In the record book, this will be a Duke win, nothing more dramatic than a 71-65 first-round decision on March 19, 2026. In memory, it will linger as something far stranger: the day the tournament’s top seed looked vulnerable enough for the whole country to sense history, only to recover just in time. (ESPN.com)

Duke is still alive, and that is the first obligation of March. But the Blue Devils did not leave Greenville with the aura of inevitability. They left with a warning label.

Siena, meanwhile, left with no victory and yet with a measure of basketball immortality. The Saints forced Duke to stare down embarrassment, forced Scheyer into rare public self-critique, and forced fans across X, Instagram, Facebook, YouTube and Reddit to spend a full afternoon wondering whether another No. 1 seed was about to fall. That is not consolation in the traditional sense. But it is proof of impact. (The Spun)

And for Duke, that may be the most important fact of all: the Blue Devils won, but they were reminded — emphatically, publicly and almost fatally — that in March, survival is never something a favorite gets to assume.


Watch on YouTube – Duke Postgame Press Conference (2026 Men’s First Round)

Duke Coach Reflects on Tough Loss and Team’s Resilience in NCAA Tournament First Round Press Conference

Coach reflects on a tough loss, crediting the opposing team’s preparation.

  • Coach acknowledges being outcoached and admits the opposing team was more prepared.
  • He praises his players’ resilience, highlighting strong individual performances despite the loss.

Duke reflects on their performance against Sienna and areas for improvement.

  • Cayden discusses transitioning to his role as leading point guard during March Madness.
  • The team acknowledges Sienna’s strong defense, which forced them to rely on three-point shots.

Duke players emphasized the need for energy and defense to secure their lead.

  • Isaiah highlighted their focus on rebounding and converting defense into fast breaks for momentum.
  • Players noted a flat start but recognized key dunks that boosted their energy and overall performance.

The team maintained confidence and energy to secure the win in the second half.

  • The players believed they could win after a tough first half, emphasizing teamwork and focus.
  • A shift in mindset and energy during the second half allowed them to regain control of the game.

Coaches discuss readiness and challenges faced in tournament play.

  • The team faced unexpected difficulties against an opponent that was better prepared, leading to early mistakes.
  • Despite challenges, the coach emphasized the importance of toughness and adaptability in tournament settings.

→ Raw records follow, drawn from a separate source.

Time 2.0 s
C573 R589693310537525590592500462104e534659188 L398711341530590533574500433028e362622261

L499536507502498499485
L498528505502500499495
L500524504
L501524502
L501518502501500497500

Duke adjusted their defense, leading to a comeback victory.

  • Duke struggled initially with their defense but made necessary adjustments after halftime.
  • Implementing a three-quarter court defense helped regain control, transitioning back to their stronger man defense.

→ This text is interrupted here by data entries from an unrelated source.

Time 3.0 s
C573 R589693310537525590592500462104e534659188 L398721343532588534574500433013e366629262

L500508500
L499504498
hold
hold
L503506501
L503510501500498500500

Duke faced a challenging game, demonstrating resilience against Sienna.

  • Reflecting on past close games, the fragility of tournament matches is acknowledged.
  • Sienna’s aggressive playstyle mirrored their coach’s tough competitive nature.

Coach acknowledges Jerry McNamara’s coaching effectiveness and team readiness.

  • Sienna demonstrated strong competitive readiness, executing defensive strategies effectively against Duke.
  • Despite Duke’s efforts, Sienna remained unfazed during critical moments, showcasing their resilience and preparation.